Developing stakeholders’ relationships is not always easy and may involve development of communication mechanisms that will incorporate all the stakeholders.
It is also important to inform the stakeholders on what is happening in the organisation as this creates sense of ownership among the stakeholders and makes them to act in the best interest of the company.
Establishing departments in an organisation to deal with issues of stakeholders is also imperative in establishing a good rapport.

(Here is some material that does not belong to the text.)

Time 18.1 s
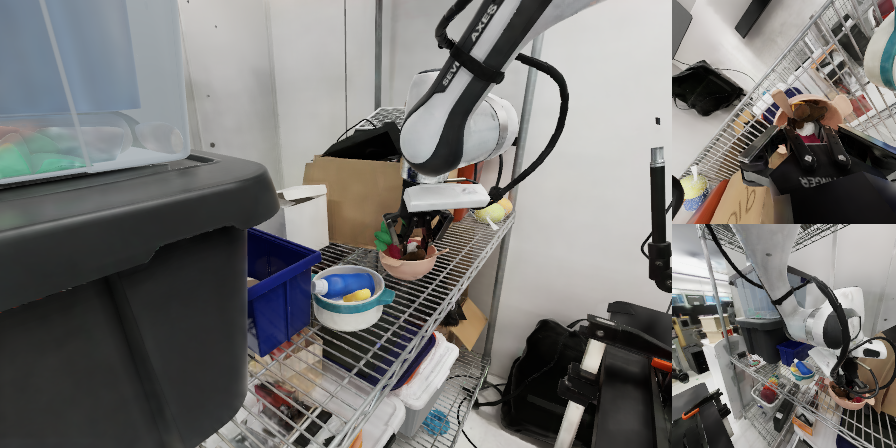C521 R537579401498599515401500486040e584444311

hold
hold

The stakeholders’ management is key and imperative in the development of the company’s long-term sustainability (Porter 1980).

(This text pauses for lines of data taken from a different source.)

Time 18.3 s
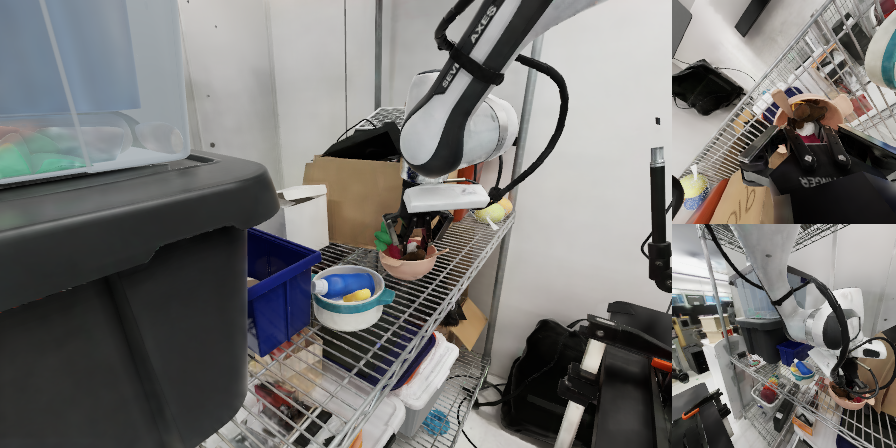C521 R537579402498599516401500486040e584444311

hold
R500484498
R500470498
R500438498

The aim of stakeholders’ management is to create cohesion among different stakeholders who play important role in the sustainability of the organisation. This is critical to the development of organisational objectives.
It enables the corporation to balance different concerns and interest, which if ignored could affect the company negatively. Therefore, it is justifiable to conclude that stakeholders’ management is important to the sustainability of corporations.
Clarkson, M 1995, ‘A stakeholder framework for analyzing and evaluating corporate social performance’, Academy of Management Review, vol. 2, pp.65-91.
Donaldson, T & Preston, L 1995, ‘The stakeholder theory of the modern corporation: concepts, evidence and implications’, Academy of Management Review, vol.2, pp.5-10.
Dwyer, R 2007, ‘Developing buyer-seller relationships’, Journal of Marketing, vol. 5, p.11-27.
Evans, J 1994, ‘The relationship marketing process: a conceptualization and application’, Industrial Marketing Management, vol. 3, pp.438-452.
Evans, W & Freeman, R 1988, A stakeholder theory of the modern corporation: Kantian capitalism, Prentice Hall, New Jersey.
Ford, D 1980, ‘The development of buyer-seller relationships in industrial markets’, European Journal of Marketing, vol. 4, pp.339-353.
Freeman, R 1984, Strategic management: a stakeholder approach, Basic Books, New York.
Han, S 2004, ‘Buyer-supplier relationships today’, Industrial Marketing Management, vol. 2, pp.331-338.
Jensen, M 1976, ‘Theory of the firm: managerial behaviour, agency costs, and ownership structure’, Journal of Financial Economics, vol. 3, pp.305-360.
Morgan, R 2004, ‘The commitment trust theory of relationship marketing’, Journal of Marketing, vol. 8, pp.20-38.
Porter, M 1980, Competitive strategy, Free Press, New York.
Puffery, J 1981, Power in organizations, Pitman Publishing, Massachusetts.